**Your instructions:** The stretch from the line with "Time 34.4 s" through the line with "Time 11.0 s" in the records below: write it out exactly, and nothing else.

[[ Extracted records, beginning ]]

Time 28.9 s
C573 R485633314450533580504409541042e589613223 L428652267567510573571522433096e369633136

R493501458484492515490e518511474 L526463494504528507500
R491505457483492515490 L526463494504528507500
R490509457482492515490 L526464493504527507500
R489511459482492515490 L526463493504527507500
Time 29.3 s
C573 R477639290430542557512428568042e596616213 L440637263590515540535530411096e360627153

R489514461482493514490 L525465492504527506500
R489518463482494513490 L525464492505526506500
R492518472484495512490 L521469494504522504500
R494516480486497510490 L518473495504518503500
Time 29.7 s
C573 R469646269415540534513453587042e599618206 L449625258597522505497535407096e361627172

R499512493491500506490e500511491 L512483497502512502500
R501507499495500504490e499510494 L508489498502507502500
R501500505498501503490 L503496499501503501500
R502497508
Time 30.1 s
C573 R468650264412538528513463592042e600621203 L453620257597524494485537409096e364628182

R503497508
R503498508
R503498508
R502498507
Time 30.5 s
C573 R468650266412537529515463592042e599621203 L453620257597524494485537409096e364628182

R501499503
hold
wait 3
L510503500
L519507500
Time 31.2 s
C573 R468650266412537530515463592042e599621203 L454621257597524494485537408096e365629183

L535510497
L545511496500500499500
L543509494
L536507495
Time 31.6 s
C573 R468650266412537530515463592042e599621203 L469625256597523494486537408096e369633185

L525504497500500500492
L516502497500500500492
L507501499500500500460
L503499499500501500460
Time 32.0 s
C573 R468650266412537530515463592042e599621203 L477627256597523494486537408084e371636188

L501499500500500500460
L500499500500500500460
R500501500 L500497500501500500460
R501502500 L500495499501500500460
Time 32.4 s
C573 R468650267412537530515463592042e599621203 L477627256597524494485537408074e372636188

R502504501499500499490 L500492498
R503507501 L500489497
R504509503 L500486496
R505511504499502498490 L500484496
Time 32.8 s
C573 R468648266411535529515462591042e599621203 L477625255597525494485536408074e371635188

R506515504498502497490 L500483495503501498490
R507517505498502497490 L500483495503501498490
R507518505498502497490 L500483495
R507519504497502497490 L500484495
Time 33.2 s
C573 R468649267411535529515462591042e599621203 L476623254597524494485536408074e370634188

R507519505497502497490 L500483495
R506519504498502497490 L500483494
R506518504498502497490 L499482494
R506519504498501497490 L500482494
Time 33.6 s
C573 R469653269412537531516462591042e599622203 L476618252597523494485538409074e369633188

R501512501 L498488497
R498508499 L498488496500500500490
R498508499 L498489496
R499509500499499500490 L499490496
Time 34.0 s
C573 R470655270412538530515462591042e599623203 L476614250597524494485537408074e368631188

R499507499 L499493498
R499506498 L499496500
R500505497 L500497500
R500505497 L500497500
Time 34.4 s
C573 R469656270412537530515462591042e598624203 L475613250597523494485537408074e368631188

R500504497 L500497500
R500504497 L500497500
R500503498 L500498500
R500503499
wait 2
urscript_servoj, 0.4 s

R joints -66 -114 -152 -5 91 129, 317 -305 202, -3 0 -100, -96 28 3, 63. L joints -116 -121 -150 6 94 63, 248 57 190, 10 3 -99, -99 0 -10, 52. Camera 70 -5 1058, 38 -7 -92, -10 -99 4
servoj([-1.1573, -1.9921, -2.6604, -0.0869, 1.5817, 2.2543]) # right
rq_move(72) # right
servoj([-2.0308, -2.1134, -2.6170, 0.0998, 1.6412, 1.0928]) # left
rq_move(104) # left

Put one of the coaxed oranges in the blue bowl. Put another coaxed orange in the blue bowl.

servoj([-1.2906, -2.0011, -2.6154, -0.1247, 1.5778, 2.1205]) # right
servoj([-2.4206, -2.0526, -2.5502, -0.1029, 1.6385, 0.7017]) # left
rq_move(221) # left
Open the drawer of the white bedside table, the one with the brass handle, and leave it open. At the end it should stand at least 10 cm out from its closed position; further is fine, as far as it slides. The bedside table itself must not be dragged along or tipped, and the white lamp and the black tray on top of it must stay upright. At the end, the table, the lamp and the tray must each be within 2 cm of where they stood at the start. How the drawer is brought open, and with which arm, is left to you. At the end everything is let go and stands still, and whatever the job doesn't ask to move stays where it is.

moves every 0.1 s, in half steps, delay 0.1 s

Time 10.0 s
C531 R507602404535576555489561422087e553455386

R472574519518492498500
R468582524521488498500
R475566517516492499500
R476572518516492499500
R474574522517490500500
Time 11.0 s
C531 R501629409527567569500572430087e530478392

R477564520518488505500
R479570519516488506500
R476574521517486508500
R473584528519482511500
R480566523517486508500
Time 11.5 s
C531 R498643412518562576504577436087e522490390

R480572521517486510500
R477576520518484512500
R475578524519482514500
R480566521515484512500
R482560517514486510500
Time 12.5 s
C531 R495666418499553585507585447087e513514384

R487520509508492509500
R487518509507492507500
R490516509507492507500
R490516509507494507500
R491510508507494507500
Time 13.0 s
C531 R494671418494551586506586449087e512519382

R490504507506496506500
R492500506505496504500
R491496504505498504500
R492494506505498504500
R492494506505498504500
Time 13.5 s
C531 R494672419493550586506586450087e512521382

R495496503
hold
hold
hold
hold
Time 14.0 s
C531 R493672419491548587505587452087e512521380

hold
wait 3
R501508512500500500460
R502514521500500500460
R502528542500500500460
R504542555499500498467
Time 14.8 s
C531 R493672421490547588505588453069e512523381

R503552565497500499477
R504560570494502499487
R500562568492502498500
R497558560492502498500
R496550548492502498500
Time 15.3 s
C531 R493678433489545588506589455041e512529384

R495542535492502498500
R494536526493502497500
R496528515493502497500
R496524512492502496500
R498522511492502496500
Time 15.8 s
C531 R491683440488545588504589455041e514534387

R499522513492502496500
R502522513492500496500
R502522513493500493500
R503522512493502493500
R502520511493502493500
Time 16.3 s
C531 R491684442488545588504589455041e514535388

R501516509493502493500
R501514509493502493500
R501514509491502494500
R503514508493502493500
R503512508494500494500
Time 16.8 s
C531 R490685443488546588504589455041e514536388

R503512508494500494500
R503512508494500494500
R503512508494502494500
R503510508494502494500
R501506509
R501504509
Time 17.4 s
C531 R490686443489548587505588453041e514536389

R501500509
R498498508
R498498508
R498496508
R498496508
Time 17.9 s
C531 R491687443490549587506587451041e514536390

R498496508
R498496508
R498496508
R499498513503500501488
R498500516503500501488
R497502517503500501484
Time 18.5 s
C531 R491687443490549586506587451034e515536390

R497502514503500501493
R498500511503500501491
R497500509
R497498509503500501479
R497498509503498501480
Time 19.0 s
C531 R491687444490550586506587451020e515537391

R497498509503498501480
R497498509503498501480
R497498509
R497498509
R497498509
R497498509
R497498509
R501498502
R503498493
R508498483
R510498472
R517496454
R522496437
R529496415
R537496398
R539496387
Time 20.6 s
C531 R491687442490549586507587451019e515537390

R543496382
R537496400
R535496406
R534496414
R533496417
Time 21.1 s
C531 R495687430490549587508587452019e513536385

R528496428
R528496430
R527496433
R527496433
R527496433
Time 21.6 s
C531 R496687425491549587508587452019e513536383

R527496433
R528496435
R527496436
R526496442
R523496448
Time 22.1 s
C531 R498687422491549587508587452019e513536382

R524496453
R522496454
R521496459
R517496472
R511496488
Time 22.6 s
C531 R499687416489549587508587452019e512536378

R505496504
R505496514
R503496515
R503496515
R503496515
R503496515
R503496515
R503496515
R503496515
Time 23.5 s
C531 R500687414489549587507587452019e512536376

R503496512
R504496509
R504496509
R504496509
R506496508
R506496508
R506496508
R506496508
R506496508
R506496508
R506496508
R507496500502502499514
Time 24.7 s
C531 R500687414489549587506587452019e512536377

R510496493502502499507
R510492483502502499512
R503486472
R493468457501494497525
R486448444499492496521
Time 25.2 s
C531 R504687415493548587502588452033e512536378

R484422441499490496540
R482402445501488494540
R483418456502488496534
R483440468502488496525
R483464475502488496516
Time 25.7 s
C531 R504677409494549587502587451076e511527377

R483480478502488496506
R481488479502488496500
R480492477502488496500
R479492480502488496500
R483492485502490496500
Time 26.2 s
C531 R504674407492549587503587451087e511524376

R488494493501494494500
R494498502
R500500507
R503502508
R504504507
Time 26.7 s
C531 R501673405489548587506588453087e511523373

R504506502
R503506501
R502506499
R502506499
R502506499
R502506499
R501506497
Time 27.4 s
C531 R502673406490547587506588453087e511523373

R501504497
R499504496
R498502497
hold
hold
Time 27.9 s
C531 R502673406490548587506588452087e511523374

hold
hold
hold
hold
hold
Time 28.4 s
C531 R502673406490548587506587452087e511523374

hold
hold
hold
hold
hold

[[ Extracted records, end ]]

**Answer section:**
Time 34.4 s
C573 R469656270412537530515462591042e598624203 L475613250597523494485537408074e368631188

R500504497 L500497500
R500504497 L500497500
R500503498 L500498500
R500503499
wait 2
urscript_servoj, 0.4 s

R joints -66 -114 -152 -5 91 129, 317 -305 202, -3 0 -100, -96 28 3, 63. L joints -116 -121 -150 6 94 63, 248 57 190, 10 3 -99, -99 0 -10, 52. Camera 70 -5 1058, 38 -7 -92, -10 -99 4
servoj([-1.1573, -1.9921, -2.6604, -0.0869, 1.5817, 2.2543]) # right
rq_move(72) # right
servoj([-2.0308, -2.1134, -2.6170, 0.0998, 1.6412, 1.0928]) # left
rq_move(104) # left

Put one of the coaxed oranges in the blue bowl. Put another coaxed orange in the blue bowl.

servoj([-1.2906, -2.0011, -2.6154, -0.1247, 1.5778, 2.1205]) # right
servoj([-2.4206, -2.0526, -2.5502, -0.1029, 1.6385, 0.7017]) # left
rq_move(221) # left
Open the drawer of the white bedside table, the one with the brass handle, and leave it open. At the end it should stand at least 10 cm out from its closed position; further is fine, as far as it slides. The bedside table itself must not be dragged along or tipped, and the white lamp and the black tray on top of it must stay upright. At the end, the table, the lamp and the tray must each be within 2 cm of where they stood at the start. How the drawer is brought open, and with which arm, is left to you. At the end everything is let go and stands still, and whatever the job doesn't ask to move stays where it is.

moves every 0.1 s, in half steps, delay 0.1 s

Time 10.0 s
C531 R507602404535576555489561422087e553455386

R472574519518492498500
R468582524521488498500
R475566517516492499500
R476572518516492499500
R474574522517490500500
Time 11.0 s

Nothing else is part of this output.